Values-led education is a real feature, not window dressing. The Learn Together programme addresses belief systems, ethics, and equality explicitly. Many families will see this as a strength, but those wanting a more traditional curriculum presentation without a dedicated ethical education strand should make sure the approach aligns with their expectations.
Abbey Farm Educate Together Primary is a new but already externally validated school, with a values-led curriculum that is unusually explicit for an English state primary and an early years phase judged Outstanding.
It best suits families in the Abbey Farm area who want an inclusion-forward ethos, clear routines, and a school that is still growing into full capacity, and who are comfortable weighing inspection evidence and curriculum intent more heavily while published outcome trends mature. Entry remains the practical constraint, because demand at Reception level is already ahead of places. (FindMySchool admissions results, as provided in your input.)

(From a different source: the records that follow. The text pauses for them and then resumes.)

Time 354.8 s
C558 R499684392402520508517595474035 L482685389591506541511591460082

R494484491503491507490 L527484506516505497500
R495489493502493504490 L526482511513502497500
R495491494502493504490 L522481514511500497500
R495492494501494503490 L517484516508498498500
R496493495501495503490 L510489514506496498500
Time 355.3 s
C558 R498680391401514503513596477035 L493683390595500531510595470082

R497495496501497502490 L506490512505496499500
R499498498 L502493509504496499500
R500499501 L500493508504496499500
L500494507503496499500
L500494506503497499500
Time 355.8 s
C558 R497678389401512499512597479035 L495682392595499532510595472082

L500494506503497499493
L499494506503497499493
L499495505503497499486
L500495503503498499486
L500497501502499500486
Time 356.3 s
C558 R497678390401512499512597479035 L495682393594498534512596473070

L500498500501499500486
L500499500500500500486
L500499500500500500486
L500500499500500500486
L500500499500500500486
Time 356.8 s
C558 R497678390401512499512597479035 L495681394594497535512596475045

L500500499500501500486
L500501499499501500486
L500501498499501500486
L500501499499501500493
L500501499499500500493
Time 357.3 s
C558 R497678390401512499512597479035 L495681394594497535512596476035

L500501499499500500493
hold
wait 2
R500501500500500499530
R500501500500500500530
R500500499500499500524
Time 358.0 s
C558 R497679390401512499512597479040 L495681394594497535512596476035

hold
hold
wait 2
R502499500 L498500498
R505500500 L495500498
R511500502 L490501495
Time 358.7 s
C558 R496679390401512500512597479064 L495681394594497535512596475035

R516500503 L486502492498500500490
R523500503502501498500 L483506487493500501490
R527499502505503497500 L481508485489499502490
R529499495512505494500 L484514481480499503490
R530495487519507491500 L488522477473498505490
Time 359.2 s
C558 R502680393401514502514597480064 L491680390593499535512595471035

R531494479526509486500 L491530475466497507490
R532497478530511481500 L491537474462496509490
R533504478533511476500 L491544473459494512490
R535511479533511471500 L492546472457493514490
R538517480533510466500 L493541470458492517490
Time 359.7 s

The most recent inspection, carried out on 20 and 21 May 2025, graded the school Good for quality of education, behaviour and attitudes, personal development, and leadership and management. Early years provision was graded Outstanding, which is a strong signal for families with younger children.
Applications for September 2026 open on 01 September 2025 and close at midnight on 15 January 2026. Applications are made through Swindon’s coordinated admissions process, and late applications are considered after on-time applications.
Yes. Breakfast club runs from 8.00am to 8.40am, and after-school club runs from 3.15pm to 6.00pm. It is sensible to check how places are booked and whether availability varies by day.
A distinctive feature is the Learn Together curriculum, structured around moral and spiritual development, justice and equality, ethics and the environment, and belief systems. This provides a planned approach to values, identity, and citizenship education across school life.
Yes, the school runs a pre-school with published session structures and timings. Families considering early years entry should ask how progression into Reception is handled and what that means for continuity.